Formalizing an access risk management program is also a core requirement of the CIP. Additionally, the FERC Standard of Conduct requires automated controls to ensure segregation of duties are enforced, for instance, to ensure that the marketing department does not have access to risk analysis and price forecast data.

Most organizations rely on manual, detective controls in this area, catching potential violations through periodic audit and review processes. Automated preventative controls are far superior, and a strong access governance program should contain the ability to stop segregation of duties violations from being granted in the first place.

This process is known as continuous role lifecycle management, and it reduces the administrative burden involved with access delivery and change management. As a result, fewer control violations go unnoticed, and access reviews and risk management efforts become much less labor intensive.

However, being compliant is of little value to organizations if demonstrating evidence of compliance to auditors and regulators is difficult or impossible to produce. For entities with ad hoc and manual compliance processes in place, the costs are high.

Compliance “rubber stamping” is a common occurrence in organizations with poor access governance. It happens because of a language gap between the business stakeholders who are required to certify compliance and IT security teams that provide user-entitlement data, typically in cryptic technical terms that the business people can't understand.

In addition to rubber stamping, compliance fatigue is a common problem. A typical organization is subjected to numerous regulatory mandates, and utilities are no exception. System administrators and business managers alike frequently complain about being required to respond to redundant and independent requests for access certification from numerous sources.

Automating the solution
A roles-based approach to governing user can help reduce the review task considerably -- it means certifying by role rather than individual. A department of 300 people might be represented by four or five roles. By certifying the role structure – entitlements that make up the role – a great deal of efficiency is gained. If no member of the role has entitlements outside of the role, and the entitlements within the role structure are in compliance, then everyone that is a member of the role automatically inherits the compliance. Additionally, role-based access governance can automate a set of processes for event-driven reviews that require a review of access only when it changes.
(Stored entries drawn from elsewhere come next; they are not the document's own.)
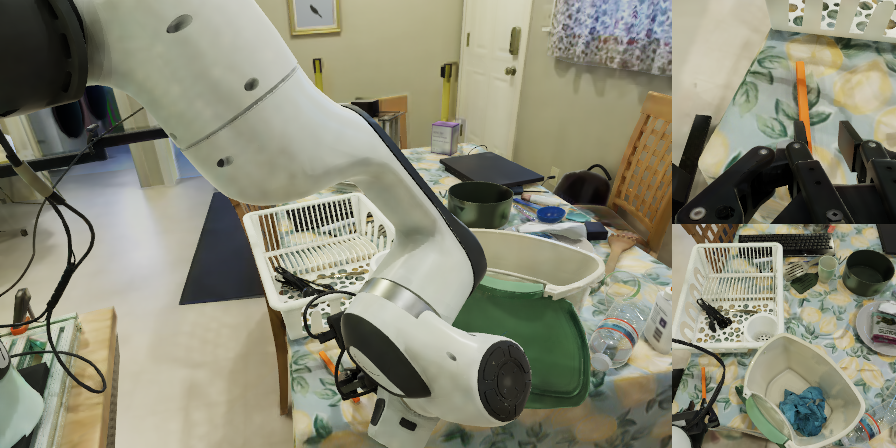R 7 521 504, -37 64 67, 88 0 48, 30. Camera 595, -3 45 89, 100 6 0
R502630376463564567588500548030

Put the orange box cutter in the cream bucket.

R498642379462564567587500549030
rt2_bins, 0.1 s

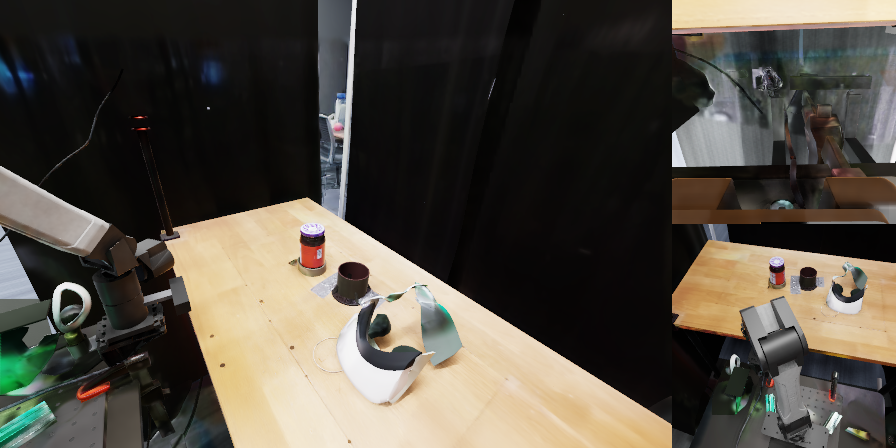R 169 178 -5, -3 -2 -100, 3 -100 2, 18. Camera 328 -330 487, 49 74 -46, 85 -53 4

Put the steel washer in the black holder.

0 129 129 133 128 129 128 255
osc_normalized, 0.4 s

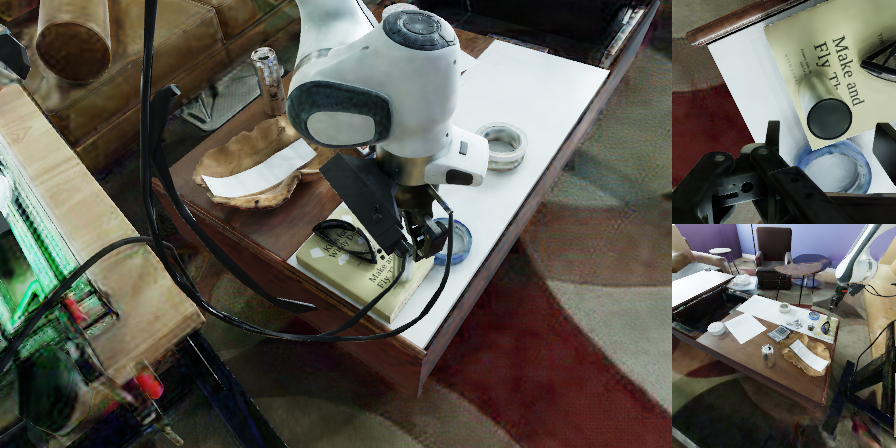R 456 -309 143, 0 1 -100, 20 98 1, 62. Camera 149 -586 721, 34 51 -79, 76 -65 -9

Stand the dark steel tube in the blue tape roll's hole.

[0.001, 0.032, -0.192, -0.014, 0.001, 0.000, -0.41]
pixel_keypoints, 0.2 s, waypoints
Role based access governance also introduces a preventative approach to managing operational and compliance risk. Managing user access through continuous, dynamic access lifecycle management simplifies compliance by introducing a set of preventative controls that run at the point of requesting access, which avoids the introduction of compliance violations while ensuring the timely delivery of access to business users.

To meet the objective of being auditably compliant cost-effectively fashion, organizations can invest in an automated access governance program. This approach will ease both the initial setup of a NERC CIP compliance program, as well as streamline the ongoing maintenance while reducing organizational costs and mitigating access risk exposure.